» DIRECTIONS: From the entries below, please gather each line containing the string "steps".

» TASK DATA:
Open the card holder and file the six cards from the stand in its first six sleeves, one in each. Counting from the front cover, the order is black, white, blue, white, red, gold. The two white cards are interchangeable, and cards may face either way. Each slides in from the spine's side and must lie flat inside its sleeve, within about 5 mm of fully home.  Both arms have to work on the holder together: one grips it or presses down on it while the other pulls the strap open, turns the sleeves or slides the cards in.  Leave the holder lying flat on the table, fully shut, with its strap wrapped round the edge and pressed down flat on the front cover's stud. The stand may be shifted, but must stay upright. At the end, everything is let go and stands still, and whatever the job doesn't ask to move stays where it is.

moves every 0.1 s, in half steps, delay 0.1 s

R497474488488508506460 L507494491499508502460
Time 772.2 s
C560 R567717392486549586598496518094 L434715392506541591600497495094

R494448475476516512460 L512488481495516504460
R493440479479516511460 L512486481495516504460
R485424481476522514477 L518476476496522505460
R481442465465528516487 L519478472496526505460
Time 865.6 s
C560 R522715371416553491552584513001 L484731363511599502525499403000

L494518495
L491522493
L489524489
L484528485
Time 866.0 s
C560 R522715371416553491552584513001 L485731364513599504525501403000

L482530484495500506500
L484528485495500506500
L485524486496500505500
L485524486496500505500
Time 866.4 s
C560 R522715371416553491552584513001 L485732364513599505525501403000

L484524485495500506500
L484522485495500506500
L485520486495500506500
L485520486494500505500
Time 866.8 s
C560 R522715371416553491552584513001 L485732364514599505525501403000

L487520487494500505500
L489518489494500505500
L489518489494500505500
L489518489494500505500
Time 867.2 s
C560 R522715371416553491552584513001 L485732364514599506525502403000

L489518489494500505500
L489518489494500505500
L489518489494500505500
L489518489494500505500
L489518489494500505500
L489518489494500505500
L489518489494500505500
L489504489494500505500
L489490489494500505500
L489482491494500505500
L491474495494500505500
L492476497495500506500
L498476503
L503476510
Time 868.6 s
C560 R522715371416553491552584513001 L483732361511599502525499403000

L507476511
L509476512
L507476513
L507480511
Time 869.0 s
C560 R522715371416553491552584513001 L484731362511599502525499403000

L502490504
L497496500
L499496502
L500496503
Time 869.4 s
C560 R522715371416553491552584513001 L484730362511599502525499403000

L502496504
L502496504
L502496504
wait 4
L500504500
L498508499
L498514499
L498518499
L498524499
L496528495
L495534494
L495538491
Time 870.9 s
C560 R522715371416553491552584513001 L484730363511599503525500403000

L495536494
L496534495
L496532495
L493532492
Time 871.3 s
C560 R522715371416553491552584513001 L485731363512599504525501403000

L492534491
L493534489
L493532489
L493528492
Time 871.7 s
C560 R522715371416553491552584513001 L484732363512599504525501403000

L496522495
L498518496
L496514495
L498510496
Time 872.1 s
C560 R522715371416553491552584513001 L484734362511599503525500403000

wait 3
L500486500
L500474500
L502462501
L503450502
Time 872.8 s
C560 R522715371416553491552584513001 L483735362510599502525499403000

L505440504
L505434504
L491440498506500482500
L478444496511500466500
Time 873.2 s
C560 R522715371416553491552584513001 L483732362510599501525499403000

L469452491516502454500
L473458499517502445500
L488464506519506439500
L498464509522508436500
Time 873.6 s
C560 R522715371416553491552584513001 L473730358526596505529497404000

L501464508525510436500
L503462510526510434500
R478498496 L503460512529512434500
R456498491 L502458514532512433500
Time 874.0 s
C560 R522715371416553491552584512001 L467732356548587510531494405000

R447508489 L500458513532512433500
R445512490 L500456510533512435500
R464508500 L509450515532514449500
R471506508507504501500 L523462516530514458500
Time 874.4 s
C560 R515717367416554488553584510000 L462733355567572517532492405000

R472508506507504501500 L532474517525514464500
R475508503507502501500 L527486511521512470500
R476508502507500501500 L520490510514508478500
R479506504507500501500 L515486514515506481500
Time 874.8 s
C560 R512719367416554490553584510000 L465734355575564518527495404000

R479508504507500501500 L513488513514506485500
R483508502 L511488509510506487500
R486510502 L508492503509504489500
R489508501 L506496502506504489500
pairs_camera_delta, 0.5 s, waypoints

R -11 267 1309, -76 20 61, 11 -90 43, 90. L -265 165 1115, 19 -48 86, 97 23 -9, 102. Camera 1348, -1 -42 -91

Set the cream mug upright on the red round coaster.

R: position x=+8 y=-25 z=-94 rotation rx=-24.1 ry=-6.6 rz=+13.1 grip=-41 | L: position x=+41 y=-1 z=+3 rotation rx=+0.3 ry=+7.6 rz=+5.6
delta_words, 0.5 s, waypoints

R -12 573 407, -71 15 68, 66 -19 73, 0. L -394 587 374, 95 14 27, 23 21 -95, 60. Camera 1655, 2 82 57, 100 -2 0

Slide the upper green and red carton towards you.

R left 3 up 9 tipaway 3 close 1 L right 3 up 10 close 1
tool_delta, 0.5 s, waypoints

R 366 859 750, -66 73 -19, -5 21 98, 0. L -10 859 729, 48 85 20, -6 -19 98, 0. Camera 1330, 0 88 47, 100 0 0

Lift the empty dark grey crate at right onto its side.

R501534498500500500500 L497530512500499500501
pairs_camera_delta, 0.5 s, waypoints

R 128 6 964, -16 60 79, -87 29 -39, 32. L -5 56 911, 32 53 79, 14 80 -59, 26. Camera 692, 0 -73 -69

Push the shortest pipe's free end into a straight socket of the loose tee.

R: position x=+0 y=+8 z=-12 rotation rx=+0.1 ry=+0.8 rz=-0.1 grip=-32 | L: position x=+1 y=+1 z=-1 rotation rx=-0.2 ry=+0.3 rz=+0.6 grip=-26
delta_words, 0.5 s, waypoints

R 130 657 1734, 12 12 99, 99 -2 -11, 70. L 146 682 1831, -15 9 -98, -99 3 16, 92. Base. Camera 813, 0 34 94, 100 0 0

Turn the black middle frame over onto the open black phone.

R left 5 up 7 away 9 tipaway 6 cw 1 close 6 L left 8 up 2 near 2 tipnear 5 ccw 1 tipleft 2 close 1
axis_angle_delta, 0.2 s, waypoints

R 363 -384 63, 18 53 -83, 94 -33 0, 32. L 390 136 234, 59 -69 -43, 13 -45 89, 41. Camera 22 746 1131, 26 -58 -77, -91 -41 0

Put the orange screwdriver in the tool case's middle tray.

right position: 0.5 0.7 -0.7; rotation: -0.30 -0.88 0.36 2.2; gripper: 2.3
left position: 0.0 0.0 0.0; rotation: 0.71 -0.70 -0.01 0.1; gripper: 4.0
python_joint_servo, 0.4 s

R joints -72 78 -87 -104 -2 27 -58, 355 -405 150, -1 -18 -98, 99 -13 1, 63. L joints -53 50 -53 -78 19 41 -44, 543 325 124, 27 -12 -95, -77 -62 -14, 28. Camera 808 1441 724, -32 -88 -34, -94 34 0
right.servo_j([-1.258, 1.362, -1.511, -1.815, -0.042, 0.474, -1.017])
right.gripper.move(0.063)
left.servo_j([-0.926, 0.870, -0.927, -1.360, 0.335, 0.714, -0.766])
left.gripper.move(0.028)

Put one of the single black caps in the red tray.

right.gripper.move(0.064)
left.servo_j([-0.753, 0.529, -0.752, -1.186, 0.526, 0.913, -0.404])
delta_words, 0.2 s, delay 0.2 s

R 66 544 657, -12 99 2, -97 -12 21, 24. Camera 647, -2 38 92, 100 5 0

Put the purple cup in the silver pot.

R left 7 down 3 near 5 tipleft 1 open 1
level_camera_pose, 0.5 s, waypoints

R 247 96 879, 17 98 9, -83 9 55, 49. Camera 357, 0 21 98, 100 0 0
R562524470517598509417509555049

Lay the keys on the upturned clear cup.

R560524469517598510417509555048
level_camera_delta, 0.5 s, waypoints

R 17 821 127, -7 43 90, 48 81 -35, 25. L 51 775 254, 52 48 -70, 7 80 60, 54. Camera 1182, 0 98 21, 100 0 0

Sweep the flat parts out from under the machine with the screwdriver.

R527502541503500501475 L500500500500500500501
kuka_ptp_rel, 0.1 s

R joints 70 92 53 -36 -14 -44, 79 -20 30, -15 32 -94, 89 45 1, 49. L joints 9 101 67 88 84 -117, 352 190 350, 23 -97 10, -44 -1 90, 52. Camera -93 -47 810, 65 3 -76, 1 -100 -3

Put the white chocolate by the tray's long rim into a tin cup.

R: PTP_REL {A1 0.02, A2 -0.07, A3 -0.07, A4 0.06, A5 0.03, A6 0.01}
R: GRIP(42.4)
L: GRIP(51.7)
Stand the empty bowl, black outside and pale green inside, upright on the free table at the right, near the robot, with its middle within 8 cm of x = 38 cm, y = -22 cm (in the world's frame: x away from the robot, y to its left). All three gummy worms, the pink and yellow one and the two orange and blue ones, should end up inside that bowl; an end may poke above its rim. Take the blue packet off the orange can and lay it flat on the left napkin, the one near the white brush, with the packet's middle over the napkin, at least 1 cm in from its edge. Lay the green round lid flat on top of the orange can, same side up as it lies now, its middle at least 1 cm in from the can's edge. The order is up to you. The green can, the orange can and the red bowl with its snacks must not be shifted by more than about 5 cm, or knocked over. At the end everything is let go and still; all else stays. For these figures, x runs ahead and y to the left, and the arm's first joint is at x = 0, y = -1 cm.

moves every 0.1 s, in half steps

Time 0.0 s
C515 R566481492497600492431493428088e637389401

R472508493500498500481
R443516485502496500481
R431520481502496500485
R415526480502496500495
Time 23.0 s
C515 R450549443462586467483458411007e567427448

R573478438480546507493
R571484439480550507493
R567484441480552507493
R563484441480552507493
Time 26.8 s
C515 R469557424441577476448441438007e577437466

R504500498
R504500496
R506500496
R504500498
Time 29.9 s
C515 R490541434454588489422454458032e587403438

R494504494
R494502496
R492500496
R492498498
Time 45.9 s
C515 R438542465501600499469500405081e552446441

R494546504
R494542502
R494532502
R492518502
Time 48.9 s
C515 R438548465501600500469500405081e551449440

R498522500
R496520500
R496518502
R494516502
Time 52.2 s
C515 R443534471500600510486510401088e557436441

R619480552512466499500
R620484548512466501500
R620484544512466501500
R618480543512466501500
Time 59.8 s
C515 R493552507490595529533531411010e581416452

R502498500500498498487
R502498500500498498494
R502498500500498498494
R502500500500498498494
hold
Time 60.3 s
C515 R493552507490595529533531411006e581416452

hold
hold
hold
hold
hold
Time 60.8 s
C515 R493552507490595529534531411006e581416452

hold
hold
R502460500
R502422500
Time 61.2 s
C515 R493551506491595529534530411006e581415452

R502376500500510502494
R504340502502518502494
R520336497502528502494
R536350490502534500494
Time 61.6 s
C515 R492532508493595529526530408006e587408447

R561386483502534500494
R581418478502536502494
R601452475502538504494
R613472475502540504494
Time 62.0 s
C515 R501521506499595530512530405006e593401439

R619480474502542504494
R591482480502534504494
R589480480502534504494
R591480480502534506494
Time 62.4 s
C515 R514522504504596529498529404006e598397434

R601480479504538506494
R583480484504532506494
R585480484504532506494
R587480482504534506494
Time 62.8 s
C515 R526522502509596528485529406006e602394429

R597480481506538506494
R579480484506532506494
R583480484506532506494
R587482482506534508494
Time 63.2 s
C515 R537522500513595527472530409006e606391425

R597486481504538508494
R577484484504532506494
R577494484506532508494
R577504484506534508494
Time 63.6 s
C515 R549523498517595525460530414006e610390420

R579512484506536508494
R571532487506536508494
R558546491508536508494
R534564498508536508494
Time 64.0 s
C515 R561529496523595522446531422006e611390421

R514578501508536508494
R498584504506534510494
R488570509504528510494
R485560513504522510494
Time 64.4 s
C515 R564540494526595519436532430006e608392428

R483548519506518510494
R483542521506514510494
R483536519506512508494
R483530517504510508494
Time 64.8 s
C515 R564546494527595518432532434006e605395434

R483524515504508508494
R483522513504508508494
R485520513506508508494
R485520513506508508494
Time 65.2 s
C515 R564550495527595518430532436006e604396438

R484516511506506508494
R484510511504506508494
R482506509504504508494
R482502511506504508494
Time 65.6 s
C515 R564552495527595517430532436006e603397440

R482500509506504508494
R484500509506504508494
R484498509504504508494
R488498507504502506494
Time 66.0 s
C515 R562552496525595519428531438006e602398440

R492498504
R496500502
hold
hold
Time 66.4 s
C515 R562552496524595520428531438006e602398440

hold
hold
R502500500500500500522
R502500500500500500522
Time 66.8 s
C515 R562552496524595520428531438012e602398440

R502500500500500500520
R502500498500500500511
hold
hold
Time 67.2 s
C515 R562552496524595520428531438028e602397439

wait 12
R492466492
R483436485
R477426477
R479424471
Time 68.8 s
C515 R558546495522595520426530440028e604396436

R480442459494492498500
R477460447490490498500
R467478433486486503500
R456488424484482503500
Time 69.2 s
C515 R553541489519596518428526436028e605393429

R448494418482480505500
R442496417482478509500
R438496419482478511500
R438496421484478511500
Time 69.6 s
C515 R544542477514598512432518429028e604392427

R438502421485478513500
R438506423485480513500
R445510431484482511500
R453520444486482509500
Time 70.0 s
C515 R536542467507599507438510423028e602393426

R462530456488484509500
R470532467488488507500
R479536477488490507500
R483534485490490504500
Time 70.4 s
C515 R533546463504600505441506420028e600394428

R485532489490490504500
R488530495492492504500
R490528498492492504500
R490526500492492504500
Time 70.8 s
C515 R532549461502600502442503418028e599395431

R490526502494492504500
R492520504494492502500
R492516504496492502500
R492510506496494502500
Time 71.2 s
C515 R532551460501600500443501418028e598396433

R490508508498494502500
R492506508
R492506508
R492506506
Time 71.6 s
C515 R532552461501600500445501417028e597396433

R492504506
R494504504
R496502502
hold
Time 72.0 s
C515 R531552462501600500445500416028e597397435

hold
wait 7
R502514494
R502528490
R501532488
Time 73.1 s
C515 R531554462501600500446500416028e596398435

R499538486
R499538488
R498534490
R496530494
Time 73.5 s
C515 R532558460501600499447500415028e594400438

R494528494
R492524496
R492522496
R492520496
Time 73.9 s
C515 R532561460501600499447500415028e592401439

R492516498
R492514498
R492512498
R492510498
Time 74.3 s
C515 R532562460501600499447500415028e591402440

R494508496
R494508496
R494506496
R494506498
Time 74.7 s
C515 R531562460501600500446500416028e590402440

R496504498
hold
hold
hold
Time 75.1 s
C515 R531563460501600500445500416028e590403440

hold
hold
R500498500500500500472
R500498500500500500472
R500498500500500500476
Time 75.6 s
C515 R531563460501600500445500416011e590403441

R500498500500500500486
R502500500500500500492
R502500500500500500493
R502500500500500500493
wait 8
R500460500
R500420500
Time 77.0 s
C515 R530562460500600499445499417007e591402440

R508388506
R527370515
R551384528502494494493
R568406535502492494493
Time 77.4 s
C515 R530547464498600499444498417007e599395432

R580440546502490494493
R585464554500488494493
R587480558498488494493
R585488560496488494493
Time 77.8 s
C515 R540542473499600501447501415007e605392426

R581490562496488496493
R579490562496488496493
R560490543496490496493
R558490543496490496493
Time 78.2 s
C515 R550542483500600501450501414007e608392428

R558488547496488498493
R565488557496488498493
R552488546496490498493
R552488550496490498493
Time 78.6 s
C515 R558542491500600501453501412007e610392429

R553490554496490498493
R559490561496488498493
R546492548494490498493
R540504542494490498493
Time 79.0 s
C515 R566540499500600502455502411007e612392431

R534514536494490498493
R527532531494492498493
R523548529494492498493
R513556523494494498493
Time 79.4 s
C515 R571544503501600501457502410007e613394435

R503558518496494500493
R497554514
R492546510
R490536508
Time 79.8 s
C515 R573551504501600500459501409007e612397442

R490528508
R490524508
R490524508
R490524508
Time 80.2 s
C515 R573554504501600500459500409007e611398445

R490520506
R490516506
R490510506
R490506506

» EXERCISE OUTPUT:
moves every 0.1 s, in half steps, delay 0.1 s
moves every 0.1 s, in half steps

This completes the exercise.